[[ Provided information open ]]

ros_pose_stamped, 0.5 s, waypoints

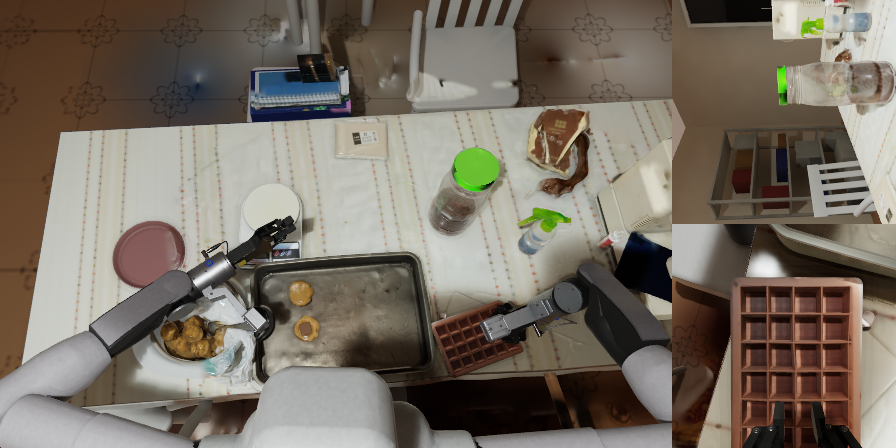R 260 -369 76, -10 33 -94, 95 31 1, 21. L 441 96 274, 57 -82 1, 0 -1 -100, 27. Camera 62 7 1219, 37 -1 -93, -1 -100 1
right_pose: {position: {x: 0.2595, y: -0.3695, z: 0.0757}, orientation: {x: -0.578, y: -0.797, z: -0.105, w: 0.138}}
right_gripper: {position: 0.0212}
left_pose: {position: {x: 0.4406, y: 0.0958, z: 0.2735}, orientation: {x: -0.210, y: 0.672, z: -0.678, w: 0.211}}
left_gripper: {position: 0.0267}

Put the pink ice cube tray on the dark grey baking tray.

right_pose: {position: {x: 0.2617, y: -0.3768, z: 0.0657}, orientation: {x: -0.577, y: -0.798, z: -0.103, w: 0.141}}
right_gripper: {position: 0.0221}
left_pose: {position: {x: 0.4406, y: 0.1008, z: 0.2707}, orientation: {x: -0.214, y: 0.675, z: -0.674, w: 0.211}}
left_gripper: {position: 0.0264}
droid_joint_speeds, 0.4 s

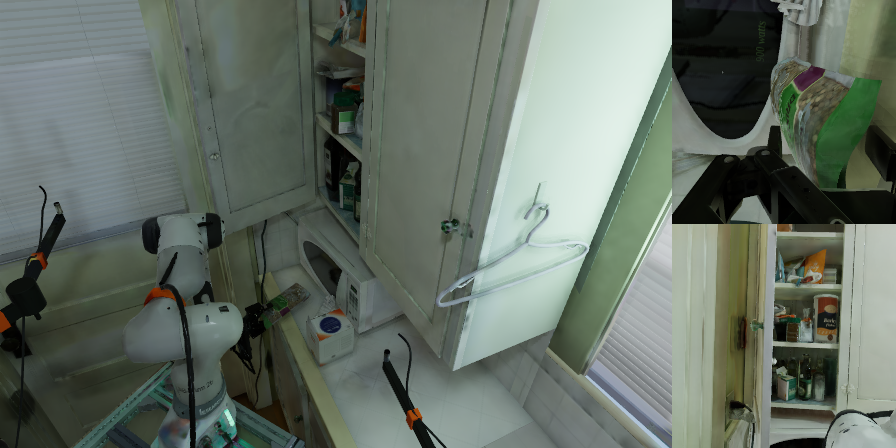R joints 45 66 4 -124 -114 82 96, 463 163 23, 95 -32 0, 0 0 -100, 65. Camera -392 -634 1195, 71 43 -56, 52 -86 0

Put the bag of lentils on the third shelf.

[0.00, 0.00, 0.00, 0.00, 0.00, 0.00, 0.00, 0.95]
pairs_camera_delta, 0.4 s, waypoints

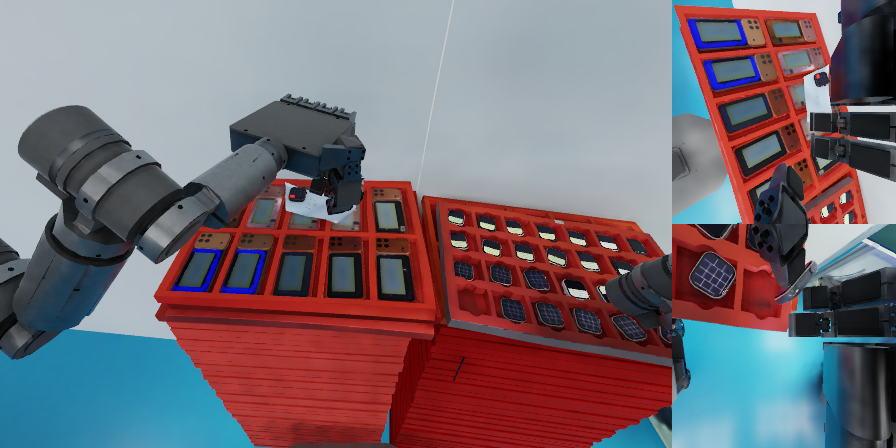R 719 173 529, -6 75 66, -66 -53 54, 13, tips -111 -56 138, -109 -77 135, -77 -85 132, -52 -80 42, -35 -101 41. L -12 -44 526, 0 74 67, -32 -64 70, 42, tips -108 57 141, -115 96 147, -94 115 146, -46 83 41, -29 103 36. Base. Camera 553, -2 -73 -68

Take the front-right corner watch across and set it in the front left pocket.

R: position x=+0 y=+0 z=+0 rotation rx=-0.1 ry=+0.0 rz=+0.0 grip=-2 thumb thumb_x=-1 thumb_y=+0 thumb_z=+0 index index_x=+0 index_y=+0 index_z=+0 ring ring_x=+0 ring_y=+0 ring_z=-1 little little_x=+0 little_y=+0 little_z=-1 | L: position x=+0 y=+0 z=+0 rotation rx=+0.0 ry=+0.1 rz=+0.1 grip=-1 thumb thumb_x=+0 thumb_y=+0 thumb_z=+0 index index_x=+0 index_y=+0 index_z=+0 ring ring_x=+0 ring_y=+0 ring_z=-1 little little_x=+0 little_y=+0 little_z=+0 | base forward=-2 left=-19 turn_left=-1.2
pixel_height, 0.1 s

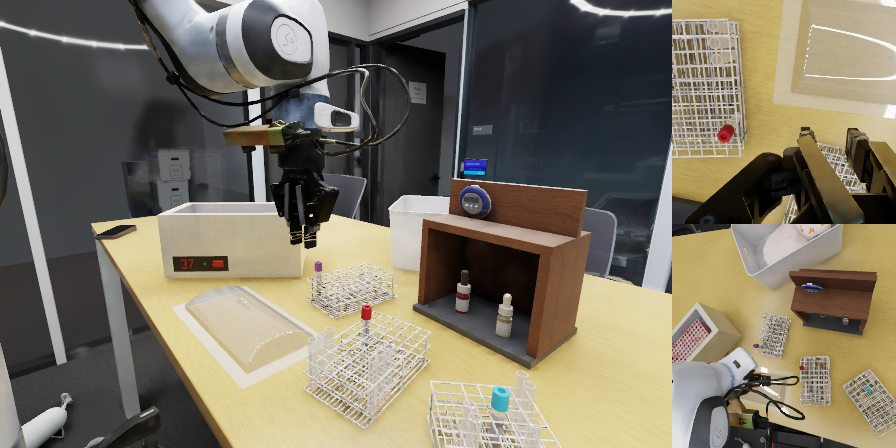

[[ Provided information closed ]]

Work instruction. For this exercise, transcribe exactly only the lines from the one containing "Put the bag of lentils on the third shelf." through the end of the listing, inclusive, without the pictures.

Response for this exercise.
Put the bag of lentils on the third shelf.

[0.00, 0.00, 0.00, 0.00, 0.00, 0.00, 0.00, 0.95]
pairs_camera_delta, 0.4 s, waypoints

R 719 173 529, -6 75 66, -66 -53 54, 13, tips -111 -56 138, -109 -77 135, -77 -85 132, -52 -80 42, -35 -101 41. L -12 -44 526, 0 74 67, -32 -64 70, 42, tips -108 57 141, -115 96 147, -94 115 146, -46 83 41, -29 103 36. Base. Camera 553, -2 -73 -68

Take the front-right corner watch across and set it in the front left pocket.

R: position x=+0 y=+0 z=+0 rotation rx=-0.1 ry=+0.0 rz=+0.0 grip=-2 thumb thumb_x=-1 thumb_y=+0 thumb_z=+0 index index_x=+0 index_y=+0 index_z=+0 ring ring_x=+0 ring_y=+0 ring_z=-1 little little_x=+0 little_y=+0 little_z=-1 | L: position x=+0 y=+0 z=+0 rotation rx=+0.0 ry=+0.1 rz=+0.1 grip=-1 thumb thumb_x=+0 thumb_y=+0 thumb_z=+0 index index_x=+0 index_y=+0 index_z=+0 ring ring_x=+0 ring_y=+0 ring_z=-1 little little_x=+0 little_y=+0 little_z=+0 | base forward=-2 left=-19 turn_left=-1.2
pixel_height, 0.1 s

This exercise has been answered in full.